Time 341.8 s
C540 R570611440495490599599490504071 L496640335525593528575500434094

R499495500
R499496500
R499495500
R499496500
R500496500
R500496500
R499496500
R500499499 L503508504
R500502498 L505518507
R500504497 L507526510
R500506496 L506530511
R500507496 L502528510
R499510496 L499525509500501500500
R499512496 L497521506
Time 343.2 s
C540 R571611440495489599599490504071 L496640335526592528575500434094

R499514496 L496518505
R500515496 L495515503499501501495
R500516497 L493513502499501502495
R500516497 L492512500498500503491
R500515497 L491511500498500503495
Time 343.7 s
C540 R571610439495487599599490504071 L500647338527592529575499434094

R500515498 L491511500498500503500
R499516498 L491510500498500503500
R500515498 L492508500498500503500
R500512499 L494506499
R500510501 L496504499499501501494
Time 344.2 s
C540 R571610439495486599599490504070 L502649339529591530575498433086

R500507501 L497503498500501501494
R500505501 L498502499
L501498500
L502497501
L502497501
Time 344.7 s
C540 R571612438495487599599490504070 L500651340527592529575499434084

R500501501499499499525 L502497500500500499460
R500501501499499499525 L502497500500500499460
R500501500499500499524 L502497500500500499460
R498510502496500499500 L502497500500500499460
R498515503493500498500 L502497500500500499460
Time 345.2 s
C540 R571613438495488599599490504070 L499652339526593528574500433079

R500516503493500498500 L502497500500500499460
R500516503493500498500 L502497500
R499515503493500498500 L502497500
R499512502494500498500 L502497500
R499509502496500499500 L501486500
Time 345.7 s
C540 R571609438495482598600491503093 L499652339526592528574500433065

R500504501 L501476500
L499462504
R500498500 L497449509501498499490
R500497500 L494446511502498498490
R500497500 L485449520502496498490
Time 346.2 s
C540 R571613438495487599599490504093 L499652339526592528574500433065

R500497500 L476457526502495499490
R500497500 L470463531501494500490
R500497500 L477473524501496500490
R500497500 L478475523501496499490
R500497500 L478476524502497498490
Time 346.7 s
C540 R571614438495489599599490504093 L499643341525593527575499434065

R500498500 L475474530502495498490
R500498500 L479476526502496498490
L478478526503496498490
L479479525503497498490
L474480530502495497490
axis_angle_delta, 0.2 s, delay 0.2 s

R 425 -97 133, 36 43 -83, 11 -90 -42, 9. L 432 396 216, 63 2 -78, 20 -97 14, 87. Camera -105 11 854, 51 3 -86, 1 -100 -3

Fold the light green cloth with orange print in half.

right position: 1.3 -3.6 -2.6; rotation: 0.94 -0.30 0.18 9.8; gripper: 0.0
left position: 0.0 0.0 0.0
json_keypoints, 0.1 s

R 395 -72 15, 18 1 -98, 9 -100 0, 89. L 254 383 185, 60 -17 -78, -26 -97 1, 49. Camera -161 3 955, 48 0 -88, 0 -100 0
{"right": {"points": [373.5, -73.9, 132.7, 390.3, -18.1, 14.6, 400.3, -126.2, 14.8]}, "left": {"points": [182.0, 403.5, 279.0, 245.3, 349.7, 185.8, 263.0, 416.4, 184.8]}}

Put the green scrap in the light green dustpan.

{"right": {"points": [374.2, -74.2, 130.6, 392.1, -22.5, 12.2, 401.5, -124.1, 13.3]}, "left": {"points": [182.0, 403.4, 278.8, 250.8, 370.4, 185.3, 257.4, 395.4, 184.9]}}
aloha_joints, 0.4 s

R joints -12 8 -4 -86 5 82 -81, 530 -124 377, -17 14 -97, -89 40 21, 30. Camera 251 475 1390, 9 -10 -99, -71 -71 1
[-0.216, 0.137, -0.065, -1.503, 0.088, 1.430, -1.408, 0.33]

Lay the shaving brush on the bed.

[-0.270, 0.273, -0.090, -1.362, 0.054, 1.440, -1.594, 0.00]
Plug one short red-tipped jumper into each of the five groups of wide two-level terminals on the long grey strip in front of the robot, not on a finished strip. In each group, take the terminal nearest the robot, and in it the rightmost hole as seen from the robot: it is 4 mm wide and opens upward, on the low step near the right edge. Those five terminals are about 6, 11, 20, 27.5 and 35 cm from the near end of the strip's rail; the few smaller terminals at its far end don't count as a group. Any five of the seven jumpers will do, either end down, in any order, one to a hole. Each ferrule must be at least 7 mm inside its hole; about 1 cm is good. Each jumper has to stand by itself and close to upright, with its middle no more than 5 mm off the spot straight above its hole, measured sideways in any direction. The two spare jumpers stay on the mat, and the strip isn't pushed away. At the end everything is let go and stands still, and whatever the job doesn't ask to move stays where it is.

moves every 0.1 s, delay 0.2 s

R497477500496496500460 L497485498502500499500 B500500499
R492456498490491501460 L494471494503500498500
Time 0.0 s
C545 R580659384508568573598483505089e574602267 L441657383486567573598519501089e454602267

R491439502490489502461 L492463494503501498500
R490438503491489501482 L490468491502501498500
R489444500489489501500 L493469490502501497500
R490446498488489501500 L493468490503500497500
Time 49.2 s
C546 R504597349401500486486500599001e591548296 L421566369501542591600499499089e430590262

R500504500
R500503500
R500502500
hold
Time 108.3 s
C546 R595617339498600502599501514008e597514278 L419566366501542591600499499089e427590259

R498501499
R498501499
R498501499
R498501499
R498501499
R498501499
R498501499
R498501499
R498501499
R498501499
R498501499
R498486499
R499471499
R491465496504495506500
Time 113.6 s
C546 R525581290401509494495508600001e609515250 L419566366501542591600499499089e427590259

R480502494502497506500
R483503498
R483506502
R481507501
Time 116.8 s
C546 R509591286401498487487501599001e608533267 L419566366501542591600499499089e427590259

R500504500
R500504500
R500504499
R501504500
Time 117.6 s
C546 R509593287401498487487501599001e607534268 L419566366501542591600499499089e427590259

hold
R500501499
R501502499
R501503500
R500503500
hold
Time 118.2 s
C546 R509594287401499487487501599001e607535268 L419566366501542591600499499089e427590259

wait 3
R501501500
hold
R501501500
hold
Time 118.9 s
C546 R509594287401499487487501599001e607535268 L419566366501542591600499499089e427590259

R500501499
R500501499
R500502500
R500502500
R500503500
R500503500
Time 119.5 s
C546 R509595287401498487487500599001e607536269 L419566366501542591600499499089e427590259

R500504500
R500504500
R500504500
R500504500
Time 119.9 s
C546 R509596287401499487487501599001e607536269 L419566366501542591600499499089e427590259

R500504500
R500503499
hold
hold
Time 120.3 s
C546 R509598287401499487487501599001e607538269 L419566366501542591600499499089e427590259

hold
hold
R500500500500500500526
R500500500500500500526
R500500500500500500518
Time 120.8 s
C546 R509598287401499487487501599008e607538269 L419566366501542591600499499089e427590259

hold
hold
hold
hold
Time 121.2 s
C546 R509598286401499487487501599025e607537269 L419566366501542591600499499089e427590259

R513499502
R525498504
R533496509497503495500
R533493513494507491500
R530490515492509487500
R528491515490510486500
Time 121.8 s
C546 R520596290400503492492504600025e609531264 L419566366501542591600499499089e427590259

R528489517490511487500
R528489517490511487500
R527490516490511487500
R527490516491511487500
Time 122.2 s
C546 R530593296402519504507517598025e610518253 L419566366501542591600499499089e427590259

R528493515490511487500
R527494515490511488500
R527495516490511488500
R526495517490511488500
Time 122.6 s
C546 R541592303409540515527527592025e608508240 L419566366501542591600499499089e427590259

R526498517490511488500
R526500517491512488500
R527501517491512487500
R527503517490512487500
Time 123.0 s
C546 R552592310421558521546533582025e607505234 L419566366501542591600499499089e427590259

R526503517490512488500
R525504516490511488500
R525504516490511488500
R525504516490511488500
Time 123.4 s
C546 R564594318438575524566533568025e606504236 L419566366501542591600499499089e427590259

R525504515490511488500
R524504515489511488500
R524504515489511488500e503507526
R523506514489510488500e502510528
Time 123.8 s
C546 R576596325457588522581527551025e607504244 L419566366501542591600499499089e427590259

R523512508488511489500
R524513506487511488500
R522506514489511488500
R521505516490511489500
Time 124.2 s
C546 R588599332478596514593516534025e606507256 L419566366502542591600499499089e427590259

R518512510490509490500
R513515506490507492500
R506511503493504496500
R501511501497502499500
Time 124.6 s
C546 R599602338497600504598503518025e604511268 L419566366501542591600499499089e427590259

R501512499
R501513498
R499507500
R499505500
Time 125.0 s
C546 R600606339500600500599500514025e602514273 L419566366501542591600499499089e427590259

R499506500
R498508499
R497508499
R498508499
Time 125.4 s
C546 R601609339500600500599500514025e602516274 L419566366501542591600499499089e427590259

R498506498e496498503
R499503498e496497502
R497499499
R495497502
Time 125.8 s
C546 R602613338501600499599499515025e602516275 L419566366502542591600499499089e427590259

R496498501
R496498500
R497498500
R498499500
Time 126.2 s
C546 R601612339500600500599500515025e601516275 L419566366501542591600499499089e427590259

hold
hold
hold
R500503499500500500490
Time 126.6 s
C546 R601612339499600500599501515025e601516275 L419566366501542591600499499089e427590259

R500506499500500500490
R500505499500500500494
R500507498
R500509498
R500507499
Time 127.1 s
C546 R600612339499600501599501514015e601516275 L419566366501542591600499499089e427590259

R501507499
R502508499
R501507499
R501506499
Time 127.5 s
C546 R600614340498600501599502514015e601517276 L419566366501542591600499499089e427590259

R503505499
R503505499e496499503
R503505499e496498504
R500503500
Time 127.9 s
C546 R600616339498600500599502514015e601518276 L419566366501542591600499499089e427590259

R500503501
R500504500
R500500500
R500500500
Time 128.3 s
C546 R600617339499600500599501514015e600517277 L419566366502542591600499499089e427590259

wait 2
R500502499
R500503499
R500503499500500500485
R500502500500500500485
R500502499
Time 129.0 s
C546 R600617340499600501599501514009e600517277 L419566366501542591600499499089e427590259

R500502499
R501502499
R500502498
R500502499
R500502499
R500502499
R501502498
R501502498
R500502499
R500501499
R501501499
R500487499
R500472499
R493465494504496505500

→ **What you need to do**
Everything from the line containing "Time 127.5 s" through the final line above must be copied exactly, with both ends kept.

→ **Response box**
Time 127.5 s
C546 R600614340498600501599502514015e601517276 L419566366501542591600499499089e427590259

R503505499
R503505499e496499503
R503505499e496498504
R500503500
Time 127.9 s
C546 R600616339498600500599502514015e601518276 L419566366501542591600499499089e427590259

R500503501
R500504500
R500500500
R500500500
Time 128.3 s
C546 R600617339499600500599501514015e600517277 L419566366502542591600499499089e427590259

wait 2
R500502499
R500503499
R500503499500500500485
R500502500500500500485
R500502499
Time 129.0 s
C546 R600617340499600501599501514009e600517277 L419566366501542591600499499089e427590259

R500502499
R501502499
R500502498
R500502499
R500502499
R500502499
R501502498
R501502498
R500502499
R500501499
R501501499
R500487499
R500472499
R493465494504496505500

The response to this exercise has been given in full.